Wetter: Ab Donnerstag könnte es endlich Regen geben
Die Schweiz schwitzt weiter. Doch ab Donnerstag zeigen sich auf der Meteo-Karte für das Wetter endlich erste Regentropfen – bringt das wirklich Erlösung?

Das Wichtigste in Kürze
- Die Hitzewelle in der Schweiz hält diese Woche mit bis zu 36 Grad weiter an.
- Ab Dienstag nimmt die Gewitterneigung zu, lokal drohen Sturmböen.
- Ab Donnerstag zeigt die Wetterkarte täglich Schauer und Gewitter.
In der neuen Woche erwartet uns zunächst weiterhin sommerliches Bilderbuchwetter, wie die Prognose von «SRF Meteo» zeigt: Das kräftige Hoch über dem Nordmeer schwächelt zwar zu Wochenbeginn etwas. Doch ein Tief über Frankreich schickt uns vorerst nur Wolkenfelder – und eine Ladung Saharastaub.
Am Montag klettern die Temperaturen laut auf 31 bis lokal 35 Grad. In den Voralpen und Alpen sind es 29 bis 34 Grad. Einzig im Südwallis und in Mittelbünden könnte es gegen Abend schon mal kurz rumpeln.
«MeteoSchweiz» bestätigt das Wetter: Recht sonnig, mit hoher Bewölkung und in der zweiten Tageshälfte isolierten Hitzegewittern nahe dem Alpenhauptkamm.
Dienstag und Mittwoch: Die Luft wird dick
Wer dachte, es könne nicht schwüler werden – hat sich geirrt! Laut «MeteoSchweiz» steigen die Temperaturen am Dienstag und Mittwoch nochmals auf 31 bis 35 Grad. Die Luft wird dabei spürbar drückender.
Schon am Dienstagvormittag sind dann laut «SRF Meteo» am Nordrand der Schweiz und im Osten erste Schauer möglich. Gegen Abend brodelt es dann in den Alpen mit lokalen Gewittern.

Am Mittwoch wird's laut beiden Diensten ernst: Kräftige Regengüsse und Gewitter ziehen auf, in Gewitternähe drohen Sturmböen. Aber Achtung – nicht überall wird's nass. Wer also auf einen grossflächigen Hitzekiller hofft, könnte enttäuscht werden.
Ab Donnerstag: Die grosse Wende – oder doch nicht?
Und jetzt zur Titelfrage: Werden wir endlich erlöst? Nun ja – ein Stück weit schon, aber nicht ganz. Wie «SRF Meteo» für den Zeitraum Donnerstag bis Sonntag prognostiziert, gibt's weiterhin 6 bis 10 Sonnenstunden pro Tag. Dazu Höchstwerte zwischen 28 und lokal 33 Grad – obendrein bleibt das Wetter schwül.
Aber: Täglich bilden sich Regengüsse und Gewitter, die lokal auch kräftig ausfallen und Sturmböen mitbringen können. Das grosse Aber: Wo und wann genau der Regen niedergeht, steht in den Sternen.

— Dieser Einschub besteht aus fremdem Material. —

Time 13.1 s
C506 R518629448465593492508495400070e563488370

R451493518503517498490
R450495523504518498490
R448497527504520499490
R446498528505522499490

Am meisten Niederschlag dürfte in den Voralpen zusammenkommen, im Flachland könnten dagegen einige Orte komplett leer ausgehen. Auch im Tessin bleibt es am Wochenende vielerorts trocken.
«MeteoSchweiz» spricht hier ebenfalls von einer «unsicheren Entwicklung» mit «teilweise sonnig, aber auch einige Schauer sowie teils kräftige Gewitter». Die Höchstwerte sinken dabei schrittweise von rund 30 Grad am Donnerstag auf etwa 26 Grad am Sonntag.
Das Fazit fürs Wetter
Kurz gesagt: Die Hitze verabschiedet sich nicht mit einem lauten Knall, sondern eher schleichend – mit ein paar ordentlichen Gewitter-Zwischenrufen unterwegs. Wer auf einen kompletten Wetterumschwung hofft, sollte die Erwartungen etwas dämpfen.
Wer aber schwül-heisse Nächte und stickige Büros satt hat: Ab Donnerstag ist zumindest eine leichte Abkühlung für das Wetter in Sicht. Regenschirm griffbereit halten lohnt sich diese Woche definitiv – auch wenn er vielleicht nicht jeden Tag zum Einsatz kommt.

Und für alle, die weiter planen wollen: Auch danach, vom 20. bis 26. Juli, bleibt es laut «MeteoSchweiz» meist sonnig. Es gibt aber in den Bergen eine Tendenz zu abendlichen Schauern und Gewittern.
Die Temperaturen liegen jedoch weiter zwischen 26 und 32 Grad.